By A. Thomas Cole*
Despite their unique and rare place in the American Southwest, little is known about ciénagas. Depending on which scholar you ask, there were many hundreds, if not thousands ⎯ in what can be thought of as the International Four Corners Region of Arizona, New Mexico, Sonora, and Chihuahua⎯ before European arrival. Recognition and numbers of their smaller cousin, Sumideros, are essentially lost.
The spelling, pronouncing, and etymology of the word “ciénaga” is a complex account beyond the scope of this writing. Suffice it to say the word is derivative of the Spanish term for “silt,” (cieno) properly spelled with either a second “e” or an “a,” the former more common but a lesser choice. Ciénaga also requires a tilde (é), although it’s commonly omitted.
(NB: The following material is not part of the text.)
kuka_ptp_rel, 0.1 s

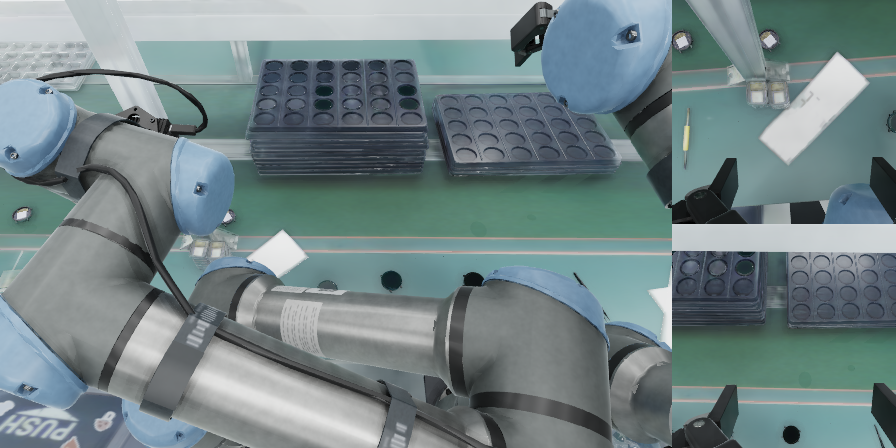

Ciénagas are desert marshes, alkaline, freshwater, spongy, wet meadows with shallow-gradient, permanently saturated soils in otherwise arid landscapes. These unique arid-land wetlands are commonly associated with seeps or springs, found in canyon headwaters or along margins of streams. Ciénagas often occur because bio morphology forces water to the surface, over large areas, not merely through a single pool or channel. In a healthy ciénaga, water slowly migrates through long, wide-scale mats of thick, sponge-like wetland sod. Before Spanish arrival, ciénagas often occupied the entire widths of valley bottoms, a description that explains historic, pre-damaged ciénagas, few of which can be described that way today. The blue-lined photograph illustrates where the portion of the Burro Ciénaga on the Pitchfork Ranch south of Silver City, New Mexico flowed before it was damaged.
Ciénaga soils are squishy, permanently saturated, highly organic, silty, black in color, anaerobic. Highly adapted sedges, rushes and reeds are the dominant plants, with succession plants—Gooding’s willow, Fremont cottonwoods and scattered Arizona walnuts—found on drier margins, down-valley in healthy ciénagas where water goes underground or along the banks of incised ciénagas. Although trees drown in historic ciénagas—that’s why “swamp” is a common miss-description, because swamps have trees—these woody plants now occupy many damaged or drained ciénagas. The earlier photograph just above is the willow-lined Pitchfork’s ciénaga, after removal of cattle.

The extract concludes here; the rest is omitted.